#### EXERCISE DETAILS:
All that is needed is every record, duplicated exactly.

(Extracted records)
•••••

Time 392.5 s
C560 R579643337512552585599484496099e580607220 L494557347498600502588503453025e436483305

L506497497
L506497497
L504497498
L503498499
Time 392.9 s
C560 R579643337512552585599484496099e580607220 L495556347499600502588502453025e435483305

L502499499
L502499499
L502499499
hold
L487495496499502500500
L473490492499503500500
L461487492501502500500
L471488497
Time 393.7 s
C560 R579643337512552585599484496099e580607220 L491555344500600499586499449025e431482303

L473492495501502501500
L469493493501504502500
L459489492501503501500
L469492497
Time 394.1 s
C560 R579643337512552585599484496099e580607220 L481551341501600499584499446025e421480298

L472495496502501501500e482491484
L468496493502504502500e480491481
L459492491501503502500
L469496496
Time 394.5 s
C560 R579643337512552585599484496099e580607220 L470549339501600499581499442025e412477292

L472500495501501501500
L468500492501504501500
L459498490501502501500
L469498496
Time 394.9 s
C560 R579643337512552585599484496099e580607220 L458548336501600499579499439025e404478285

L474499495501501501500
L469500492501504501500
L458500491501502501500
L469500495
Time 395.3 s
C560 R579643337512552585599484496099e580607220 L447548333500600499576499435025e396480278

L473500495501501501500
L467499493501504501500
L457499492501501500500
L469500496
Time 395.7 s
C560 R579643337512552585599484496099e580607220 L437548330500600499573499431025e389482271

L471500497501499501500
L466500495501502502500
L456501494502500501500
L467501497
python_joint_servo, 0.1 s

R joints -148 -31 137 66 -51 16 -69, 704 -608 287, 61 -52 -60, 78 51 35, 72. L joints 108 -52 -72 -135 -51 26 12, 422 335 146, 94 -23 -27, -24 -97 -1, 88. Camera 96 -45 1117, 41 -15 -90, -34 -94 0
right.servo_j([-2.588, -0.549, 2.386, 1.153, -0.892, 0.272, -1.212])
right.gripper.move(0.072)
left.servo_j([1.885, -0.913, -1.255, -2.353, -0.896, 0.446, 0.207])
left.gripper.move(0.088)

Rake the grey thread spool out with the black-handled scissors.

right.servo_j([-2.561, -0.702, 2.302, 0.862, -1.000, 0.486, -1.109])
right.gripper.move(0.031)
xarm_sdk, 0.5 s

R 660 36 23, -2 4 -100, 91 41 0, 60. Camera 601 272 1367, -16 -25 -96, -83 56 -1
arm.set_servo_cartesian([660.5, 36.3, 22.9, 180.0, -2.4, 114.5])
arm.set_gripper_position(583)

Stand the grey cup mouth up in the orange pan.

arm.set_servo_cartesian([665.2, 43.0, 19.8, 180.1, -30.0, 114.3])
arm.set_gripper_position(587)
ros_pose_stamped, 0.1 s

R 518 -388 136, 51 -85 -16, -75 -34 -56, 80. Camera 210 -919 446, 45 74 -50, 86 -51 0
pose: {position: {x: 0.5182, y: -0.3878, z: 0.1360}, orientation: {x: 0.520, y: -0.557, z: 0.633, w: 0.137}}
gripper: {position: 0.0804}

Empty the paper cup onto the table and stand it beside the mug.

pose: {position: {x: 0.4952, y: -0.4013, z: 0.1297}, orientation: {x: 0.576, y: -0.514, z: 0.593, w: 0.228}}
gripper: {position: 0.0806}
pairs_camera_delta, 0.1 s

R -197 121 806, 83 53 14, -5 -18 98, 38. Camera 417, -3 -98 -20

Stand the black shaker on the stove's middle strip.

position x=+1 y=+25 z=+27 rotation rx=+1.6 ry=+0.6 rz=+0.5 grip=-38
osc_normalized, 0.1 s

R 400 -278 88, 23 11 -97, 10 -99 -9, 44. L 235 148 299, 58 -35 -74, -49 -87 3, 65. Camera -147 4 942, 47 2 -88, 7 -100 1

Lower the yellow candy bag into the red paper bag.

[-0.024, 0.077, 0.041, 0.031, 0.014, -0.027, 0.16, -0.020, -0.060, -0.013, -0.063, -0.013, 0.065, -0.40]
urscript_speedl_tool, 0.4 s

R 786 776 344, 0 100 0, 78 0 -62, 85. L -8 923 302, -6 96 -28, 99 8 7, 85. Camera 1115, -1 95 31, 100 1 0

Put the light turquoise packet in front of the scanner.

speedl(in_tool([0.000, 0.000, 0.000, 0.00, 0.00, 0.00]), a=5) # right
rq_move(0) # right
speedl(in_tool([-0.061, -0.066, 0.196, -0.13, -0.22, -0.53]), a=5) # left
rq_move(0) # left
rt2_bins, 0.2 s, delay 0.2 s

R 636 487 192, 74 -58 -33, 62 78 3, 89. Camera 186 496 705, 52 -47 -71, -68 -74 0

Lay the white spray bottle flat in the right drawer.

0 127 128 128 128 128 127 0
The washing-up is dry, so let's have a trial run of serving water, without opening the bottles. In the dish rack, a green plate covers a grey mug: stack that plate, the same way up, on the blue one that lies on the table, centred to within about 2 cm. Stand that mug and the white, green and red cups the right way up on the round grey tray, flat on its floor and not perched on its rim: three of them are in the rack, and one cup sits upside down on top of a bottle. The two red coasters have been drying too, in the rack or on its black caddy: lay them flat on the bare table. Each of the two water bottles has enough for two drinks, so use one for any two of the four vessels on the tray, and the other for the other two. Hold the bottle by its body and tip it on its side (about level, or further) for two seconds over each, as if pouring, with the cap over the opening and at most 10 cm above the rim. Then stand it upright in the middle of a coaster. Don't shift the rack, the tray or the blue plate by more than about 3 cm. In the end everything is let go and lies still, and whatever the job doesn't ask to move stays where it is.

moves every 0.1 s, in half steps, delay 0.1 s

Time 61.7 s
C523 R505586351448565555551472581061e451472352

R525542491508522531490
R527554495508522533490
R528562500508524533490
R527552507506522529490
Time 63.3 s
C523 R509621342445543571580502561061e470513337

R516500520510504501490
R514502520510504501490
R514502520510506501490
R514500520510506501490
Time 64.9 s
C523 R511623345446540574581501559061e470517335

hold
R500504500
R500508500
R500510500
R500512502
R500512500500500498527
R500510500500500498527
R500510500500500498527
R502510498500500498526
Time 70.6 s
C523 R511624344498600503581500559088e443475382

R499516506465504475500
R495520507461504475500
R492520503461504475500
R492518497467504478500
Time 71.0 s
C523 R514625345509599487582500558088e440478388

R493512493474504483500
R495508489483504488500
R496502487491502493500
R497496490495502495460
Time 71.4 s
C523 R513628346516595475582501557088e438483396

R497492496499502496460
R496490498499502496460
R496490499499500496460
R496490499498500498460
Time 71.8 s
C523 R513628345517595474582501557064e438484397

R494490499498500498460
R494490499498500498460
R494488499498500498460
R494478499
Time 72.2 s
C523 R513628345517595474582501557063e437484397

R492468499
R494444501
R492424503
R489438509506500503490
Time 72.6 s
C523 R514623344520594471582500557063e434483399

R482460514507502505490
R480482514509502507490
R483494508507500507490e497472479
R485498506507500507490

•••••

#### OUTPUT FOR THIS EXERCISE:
Time 392.5 s
C560 R579643337512552585599484496099e580607220 L494557347498600502588503453025e436483305

L506497497
L506497497
L504497498
L503498499
Time 392.9 s
C560 R579643337512552585599484496099e580607220 L495556347499600502588502453025e435483305

L502499499
L502499499
L502499499
hold
L487495496499502500500
L473490492499503500500
L461487492501502500500
L471488497
Time 393.7 s
C560 R579643337512552585599484496099e580607220 L491555344500600499586499449025e431482303

L473492495501502501500
L469493493501504502500
L459489492501503501500
L469492497
Time 394.1 s
C560 R579643337512552585599484496099e580607220 L481551341501600499584499446025e421480298

L472495496502501501500e482491484
L468496493502504502500e480491481
L459492491501503502500
L469496496
Time 394.5 s
C560 R579643337512552585599484496099e580607220 L470549339501600499581499442025e412477292

L472500495501501501500
L468500492501504501500
L459498490501502501500
L469498496
Time 394.9 s
C560 R579643337512552585599484496099e580607220 L458548336501600499579499439025e404478285

L474499495501501501500
L469500492501504501500
L458500491501502501500
L469500495
Time 395.3 s
C560 R579643337512552585599484496099e580607220 L447548333500600499576499435025e396480278

L473500495501501501500
L467499493501504501500
L457499492501501500500
L469500496
Time 395.7 s
C560 R579643337512552585599484496099e580607220 L437548330500600499573499431025e389482271

L471500497501499501500
L466500495501502502500
L456501494502500501500
L467501497
python_joint_servo, 0.1 s

R joints -148 -31 137 66 -51 16 -69, 704 -608 287, 61 -52 -60, 78 51 35, 72. L joints 108 -52 -72 -135 -51 26 12, 422 335 146, 94 -23 -27, -24 -97 -1, 88. Camera 96 -45 1117, 41 -15 -90, -34 -94 0
right.servo_j([-2.588, -0.549, 2.386, 1.153, -0.892, 0.272, -1.212])
right.gripper.move(0.072)
left.servo_j([1.885, -0.913, -1.255, -2.353, -0.896, 0.446, 0.207])
left.gripper.move(0.088)

Rake the grey thread spool out with the black-handled scissors.

right.servo_j([-2.561, -0.702, 2.302, 0.862, -1.000, 0.486, -1.109])
right.gripper.move(0.031)
xarm_sdk, 0.5 s

R 660 36 23, -2 4 -100, 91 41 0, 60. Camera 601 272 1367, -16 -25 -96, -83 56 -1
arm.set_servo_cartesian([660.5, 36.3, 22.9, 180.0, -2.4, 114.5])
arm.set_gripper_position(583)

Stand the grey cup mouth up in the orange pan.

arm.set_servo_cartesian([665.2, 43.0, 19.8, 180.1, -30.0, 114.3])
arm.set_gripper_position(587)
ros_pose_stamped, 0.1 s

R 518 -388 136, 51 -85 -16, -75 -34 -56, 80. Camera 210 -919 446, 45 74 -50, 86 -51 0
pose: {position: {x: 0.5182, y: -0.3878, z: 0.1360}, orientation: {x: 0.520, y: -0.557, z: 0.633, w: 0.137}}
gripper: {position: 0.0804}

Empty the paper cup onto the table and stand it beside the mug.

pose: {position: {x: 0.4952, y: -0.4013, z: 0.1297}, orientation: {x: 0.576, y: -0.514, z: 0.593, w: 0.228}}
gripper: {position: 0.0806}
pairs_camera_delta, 0.1 s

R -197 121 806, 83 53 14, -5 -18 98, 38. Camera 417, -3 -98 -20

Stand the black shaker on the stove's middle strip.

position x=+1 y=+25 z=+27 rotation rx=+1.6 ry=+0.6 rz=+0.5 grip=-38
osc_normalized, 0.1 s

R 400 -278 88, 23 11 -97, 10 -99 -9, 44. L 235 148 299, 58 -35 -74, -49 -87 3, 65. Camera -147 4 942, 47 2 -88, 7 -100 1

Lower the yellow candy bag into the red paper bag.

[-0.024, 0.077, 0.041, 0.031, 0.014, -0.027, 0.16, -0.020, -0.060, -0.013, -0.063, -0.013, 0.065, -0.40]
urscript_speedl_tool, 0.4 s

R 786 776 344, 0 100 0, 78 0 -62, 85. L -8 923 302, -6 96 -28, 99 8 7, 85. Camera 1115, -1 95 31, 100 1 0

Put the light turquoise packet in front of the scanner.

speedl(in_tool([0.000, 0.000, 0.000, 0.00, 0.00, 0.00]), a=5) # right
rq_move(0) # right
speedl(in_tool([-0.061, -0.066, 0.196, -0.13, -0.22, -0.53]), a=5) # left
rq_move(0) # left
rt2_bins, 0.2 s, delay 0.2 s

R 636 487 192, 74 -58 -33, 62 78 3, 89. Camera 186 496 705, 52 -47 -71, -68 -74 0

Lay the white spray bottle flat in the right drawer.

0 127 128 128 128 128 127 0
The washing-up is dry, so let's have a trial run of serving water, without opening the bottles. In the dish rack, a green plate covers a grey mug: stack that plate, the same way up, on the blue one that lies on the table, centred to within about 2 cm. Stand that mug and the white, green and red cups the right way up on the round grey tray, flat on its floor and not perched on its rim: three of them are in the rack, and one cup sits upside down on top of a bottle. The two red coasters have been drying too, in the rack or on its black caddy: lay them flat on the bare table. Each of the two water bottles has enough for two drinks, so use one for any two of the four vessels on the tray, and the other for the other two. Hold the bottle by its body and tip it on its side (about level, or further) for two seconds over each, as if pouring, with the cap over the opening and at most 10 cm above the rim. Then stand it upright in the middle of a coaster. Don't shift the rack, the tray or the blue plate by more than about 3 cm. In the end everything is let go and lies still, and whatever the job doesn't ask to move stays where it is.

moves every 0.1 s, in half steps, delay 0.1 s

Time 61.7 s
C523 R505586351448565555551472581061e451472352

R525542491508522531490
R527554495508522533490
R528562500508524533490
R527552507506522529490
Time 63.3 s
C523 R509621342445543571580502561061e470513337

R516500520510504501490
R514502520510504501490
R514502520510506501490
R514500520510506501490
Time 64.9 s
C523 R511623345446540574581501559061e470517335

hold
R500504500
R500508500
R500510500
R500512502
R500512500500500498527
R500510500500500498527
R500510500500500498527
R502510498500500498526
Time 70.6 s
C523 R511624344498600503581500559088e443475382

R499516506465504475500
R495520507461504475500
R492520503461504475500
R492518497467504478500
Time 71.0 s
C523 R514625345509599487582500558088e440478388

R493512493474504483500
R495508489483504488500
R496502487491502493500
R497496490495502495460
Time 71.4 s
C523 R513628346516595475582501557088e438483396

R497492496499502496460
R496490498499502496460
R496490499499500496460
R496490499498500498460
Time 71.8 s
C523 R513628345517595474582501557064e438484397

R494490499498500498460
R494490499498500498460
R494488499498500498460
R494478499
Time 72.2 s
C523 R513628345517595474582501557063e437484397

R492468499
R494444501
R492424503
R489438509506500503490
Time 72.6 s
C523 R514623344520594471582500557063e434483399

R482460514507502505490
R480482514509502507490
R483494508507500507490e497472479
R485498506507500507490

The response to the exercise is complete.